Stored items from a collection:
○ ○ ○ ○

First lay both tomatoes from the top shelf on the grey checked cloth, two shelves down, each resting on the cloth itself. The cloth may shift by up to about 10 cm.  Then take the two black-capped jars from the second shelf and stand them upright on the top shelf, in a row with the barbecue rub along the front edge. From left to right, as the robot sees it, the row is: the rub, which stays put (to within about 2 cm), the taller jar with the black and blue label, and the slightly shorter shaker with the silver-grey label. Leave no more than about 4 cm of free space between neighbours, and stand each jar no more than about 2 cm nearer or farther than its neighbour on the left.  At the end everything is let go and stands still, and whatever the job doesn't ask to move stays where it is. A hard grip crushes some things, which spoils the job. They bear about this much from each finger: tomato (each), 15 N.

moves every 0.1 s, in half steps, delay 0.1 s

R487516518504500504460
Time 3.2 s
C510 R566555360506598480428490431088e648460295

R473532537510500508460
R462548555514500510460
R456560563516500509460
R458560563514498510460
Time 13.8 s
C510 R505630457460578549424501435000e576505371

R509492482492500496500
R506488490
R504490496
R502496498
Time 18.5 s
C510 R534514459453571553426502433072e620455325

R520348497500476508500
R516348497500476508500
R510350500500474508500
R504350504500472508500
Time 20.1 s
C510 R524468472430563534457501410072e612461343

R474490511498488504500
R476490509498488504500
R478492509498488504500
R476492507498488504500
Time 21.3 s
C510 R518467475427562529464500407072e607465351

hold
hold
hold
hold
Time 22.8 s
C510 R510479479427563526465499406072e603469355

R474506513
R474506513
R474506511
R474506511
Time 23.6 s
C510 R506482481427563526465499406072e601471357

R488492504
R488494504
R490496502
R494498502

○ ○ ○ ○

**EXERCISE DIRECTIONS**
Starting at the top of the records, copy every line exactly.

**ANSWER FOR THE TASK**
First lay both tomatoes from the top shelf on the grey checked cloth, two shelves down, each resting on the cloth itself. The cloth may shift by up to about 10 cm.  Then take the two black-capped jars from the second shelf and stand them upright on the top shelf, in a row with the barbecue rub along the front edge. From left to right, as the robot sees it, the row is: the rub, which stays put (to within about 2 cm), the taller jar with the black and blue label, and the slightly shorter shaker with the silver-grey label. Leave no more than about 4 cm of free space between neighbours, and stand each jar no more than about 2 cm nearer or farther than its neighbour on the left.  At the end everything is let go and stands still, and whatever the job doesn't ask to move stays where it is. A hard grip crushes some things, which spoils the job. They bear about this much from each finger: tomato (each), 15 N.

moves every 0.1 s, in half steps, delay 0.1 s

R487516518504500504460
Time 3.2 s
C510 R566555360506598480428490431088e648460295

R473532537510500508460
R462548555514500510460
R456560563516500509460
R458560563514498510460
Time 13.8 s
C510 R505630457460578549424501435000e576505371

R509492482492500496500
R506488490
R504490496
R502496498
Time 18.5 s
C510 R534514459453571553426502433072e620455325

R520348497500476508500
R516348497500476508500
R510350500500474508500
R504350504500472508500
Time 20.1 s
C510 R524468472430563534457501410072e612461343

R474490511498488504500
R476490509498488504500
R478492509498488504500
R476492507498488504500
Time 21.3 s
C510 R518467475427562529464500407072e607465351

hold
hold
hold
hold
Time 22.8 s
C510 R510479479427563526465499406072e603469355

R474506513
R474506513
R474506511
R474506511
Time 23.6 s
C510 R506482481427563526465499406072e601471357

R488492504
R488494504
R490496502
R494498502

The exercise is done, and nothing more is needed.